# flow-models: A framework for analysis and modeling of IP network flows
Packages like `flow-tools` or `nfdump` provide tools for filtering and calculating simple summary/top-N statistics
from network flow records. They lack, however, any capabilities for analysis and modeling of flow features (length,
size, duration, rate, etc.) distributions. The goal of this framework is to fill this gap.
`flow-models` is a software framework for creating precise and reproducible statistical flow models from
NetFlow/IPFIX flow records. It can be used to merge split records, calculate histograms of flow features and create
General Mixture Models fitting them. Created models can be used both as an input in analytical calculations and to
generate realistic traffic in simulations.
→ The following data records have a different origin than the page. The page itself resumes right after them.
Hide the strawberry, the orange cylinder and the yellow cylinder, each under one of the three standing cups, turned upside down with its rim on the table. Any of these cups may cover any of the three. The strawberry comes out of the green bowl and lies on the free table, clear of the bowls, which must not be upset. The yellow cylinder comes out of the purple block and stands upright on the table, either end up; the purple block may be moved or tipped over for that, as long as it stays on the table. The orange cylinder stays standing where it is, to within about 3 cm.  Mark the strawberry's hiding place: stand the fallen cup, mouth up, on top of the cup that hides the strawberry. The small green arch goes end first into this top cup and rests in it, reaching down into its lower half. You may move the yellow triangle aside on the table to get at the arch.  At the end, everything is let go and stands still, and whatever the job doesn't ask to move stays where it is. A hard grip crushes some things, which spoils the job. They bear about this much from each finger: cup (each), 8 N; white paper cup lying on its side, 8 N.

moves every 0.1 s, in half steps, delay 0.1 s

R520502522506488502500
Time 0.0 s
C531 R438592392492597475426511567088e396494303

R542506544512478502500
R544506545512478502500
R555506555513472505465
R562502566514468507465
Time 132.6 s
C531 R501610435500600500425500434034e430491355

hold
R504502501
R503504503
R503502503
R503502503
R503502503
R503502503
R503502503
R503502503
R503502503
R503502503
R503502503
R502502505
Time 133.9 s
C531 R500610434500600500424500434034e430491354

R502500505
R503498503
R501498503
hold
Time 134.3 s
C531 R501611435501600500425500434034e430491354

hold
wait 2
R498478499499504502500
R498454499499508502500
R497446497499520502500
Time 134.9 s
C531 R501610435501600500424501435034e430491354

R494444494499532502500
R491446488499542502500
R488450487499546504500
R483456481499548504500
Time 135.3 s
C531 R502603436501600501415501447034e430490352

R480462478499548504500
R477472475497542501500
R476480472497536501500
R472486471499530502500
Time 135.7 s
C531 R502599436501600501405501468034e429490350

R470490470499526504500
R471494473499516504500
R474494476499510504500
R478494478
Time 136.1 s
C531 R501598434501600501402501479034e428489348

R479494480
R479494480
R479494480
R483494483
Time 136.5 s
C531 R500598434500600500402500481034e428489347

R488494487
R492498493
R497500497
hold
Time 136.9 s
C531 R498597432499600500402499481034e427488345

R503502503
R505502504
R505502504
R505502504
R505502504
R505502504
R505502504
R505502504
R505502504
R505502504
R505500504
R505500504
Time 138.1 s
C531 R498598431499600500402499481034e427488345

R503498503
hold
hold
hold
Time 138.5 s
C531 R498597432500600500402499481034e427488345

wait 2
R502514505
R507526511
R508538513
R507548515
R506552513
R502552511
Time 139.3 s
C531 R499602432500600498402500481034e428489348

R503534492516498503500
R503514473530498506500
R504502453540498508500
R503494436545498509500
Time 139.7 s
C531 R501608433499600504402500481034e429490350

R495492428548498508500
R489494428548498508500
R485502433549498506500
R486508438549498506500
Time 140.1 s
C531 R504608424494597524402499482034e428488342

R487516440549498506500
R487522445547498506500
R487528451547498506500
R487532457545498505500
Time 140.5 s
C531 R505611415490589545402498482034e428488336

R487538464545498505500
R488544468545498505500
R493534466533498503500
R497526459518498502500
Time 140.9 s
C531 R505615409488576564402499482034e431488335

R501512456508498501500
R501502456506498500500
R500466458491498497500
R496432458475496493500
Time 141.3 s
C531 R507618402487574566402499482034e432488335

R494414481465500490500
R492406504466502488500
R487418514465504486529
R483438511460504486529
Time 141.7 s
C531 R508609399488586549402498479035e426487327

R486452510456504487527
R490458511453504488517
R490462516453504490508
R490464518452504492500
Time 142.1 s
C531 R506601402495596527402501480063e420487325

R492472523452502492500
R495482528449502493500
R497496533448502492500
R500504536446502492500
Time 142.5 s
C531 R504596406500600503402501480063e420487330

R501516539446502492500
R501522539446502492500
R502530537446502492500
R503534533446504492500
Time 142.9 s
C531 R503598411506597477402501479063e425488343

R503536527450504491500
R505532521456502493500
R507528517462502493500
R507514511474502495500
The framework can be installed from [Python Package Index (PyPI)](https://pypi.org/project/flow-models/) using the
following command:
pip install flow-models
A detailed documentation, including usage examples, is available at: https://flow-models.readthedocs.io
Apart from the framework, the Git repository also contains a library of flow models created with it, including
histograms and fitted mixture models.
## Provided tools
The framework currently includes the following tools:
- `merge` -- merges flows which were split across multiple records due to *active timeout*
- `sort` -- sorts flow records according to specified fields (requires `numpy`)
- `hist` -- calculates histograms of flows length, size, duration or rate
- `hist_np` -- calculates histograms using multiple threads (requires `numpy`, much faster, but uses more memory)
- `fit` -- creates General Mixture Models (GMM) fitted to flow records (requires `scipy`)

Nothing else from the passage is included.